‘He kept saying Stacy was his wife’
News
December 15, 2006
‘He kept saying Stacy was his wife’

When Stacy Wilson said, “Mommy I going now” not in a million years would have Emelia Nanton thought that would be the last time she would hear or see her daughter alive.

Nanton is still trying to patch the broken pieces of her heart resulting from the loss of her daughter who fell victim to one of the most senseless and boldfaced acts that has ever dawned upon blessed St Vincent and the Grenadines. A man in broad daylight decapitated her on Monday at the Leeward Bus Terminal.{{more}}

Sagging under the weight of the loss of Stacy, her mother struggled to tell SEARCHLIGHT about the time leading up to her daughter’s demise.

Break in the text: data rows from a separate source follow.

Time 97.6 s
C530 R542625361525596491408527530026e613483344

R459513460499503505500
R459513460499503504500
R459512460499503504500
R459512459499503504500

She said that Stacy was in her room with her younger brother in the morning when she went and sat on the porch.

“I remember sitting there and I bit my tongue when a feeling came over me as if something terrible was going to happen,” Nanton recalled.

About 4 pm that tragic afternoon she was again sitting on the porch and she bit her tongue for a second time.

“I said this is really strange, I just feel something had happened.”

Moments later two guys came running and told her that “Stacy geh chop up in town and dead.”

She instantly went cold and felt weak. She cried endlessly and could not get to sleep that night.

She said that Stacy never had any trouble with anyone and that she was friendly to all.

The man, Shorn Samuel who has been detained in connection with her daughter’s murder was a relative of the family. She told SEARCHLIGHT that about a year ago he became obsessed with Stacy and kept saying that she was his wife.

“After we told him to stop coming around here, he would become angry and said that I was blocking him from Stacy,” Nanton recollected.

As she reminisced the quick blinks could not hold back the tears that had already flooded her puffy eyes.

Nanton recalled her daughter being a very nice and humble individual, who had goals she wanted to accomplish.

“Stacy was a very ambitious person and wanted to be somebody in life.”

In one of their last conversations, Stacy said that this would be her last year working at the Milton Cato Memorial Hospital as she wanted to pursue business studies abroad.

More than just a daughter to her, Nanton said Stacy was also a friend.

“I miss my daughter a lot, I missed doing a lot of things with her, she was a role model to many.”

Left to mourn are Stacy’s younger brothers 19-year-old Chris and one-year-old Ranno.

Wilson’s body will be laid to rest next Tuesday at the Seventh Day Adventist Church in Vermont.